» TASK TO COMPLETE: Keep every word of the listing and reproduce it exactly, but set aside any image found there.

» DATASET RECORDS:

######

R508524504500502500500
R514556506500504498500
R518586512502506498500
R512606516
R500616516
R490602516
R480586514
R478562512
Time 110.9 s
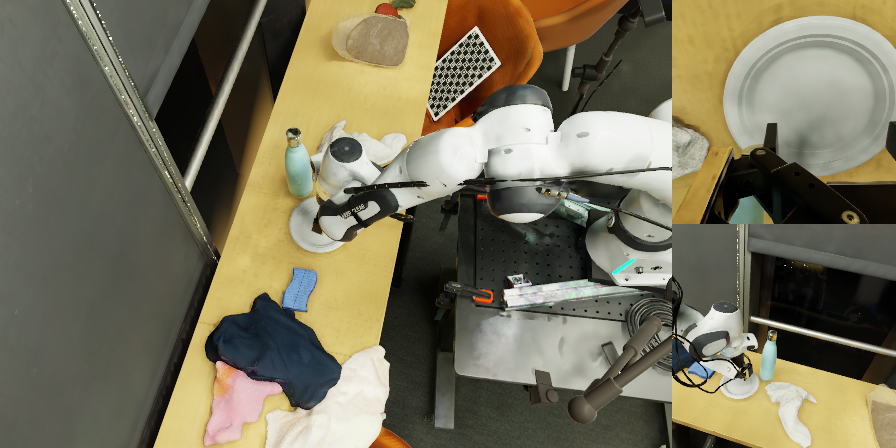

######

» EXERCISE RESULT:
R508524504500502500500
R514556506500504498500
R518586512502506498500
R512606516
R500616516
R490602516
R480586514
R478562512
Time 110.9 s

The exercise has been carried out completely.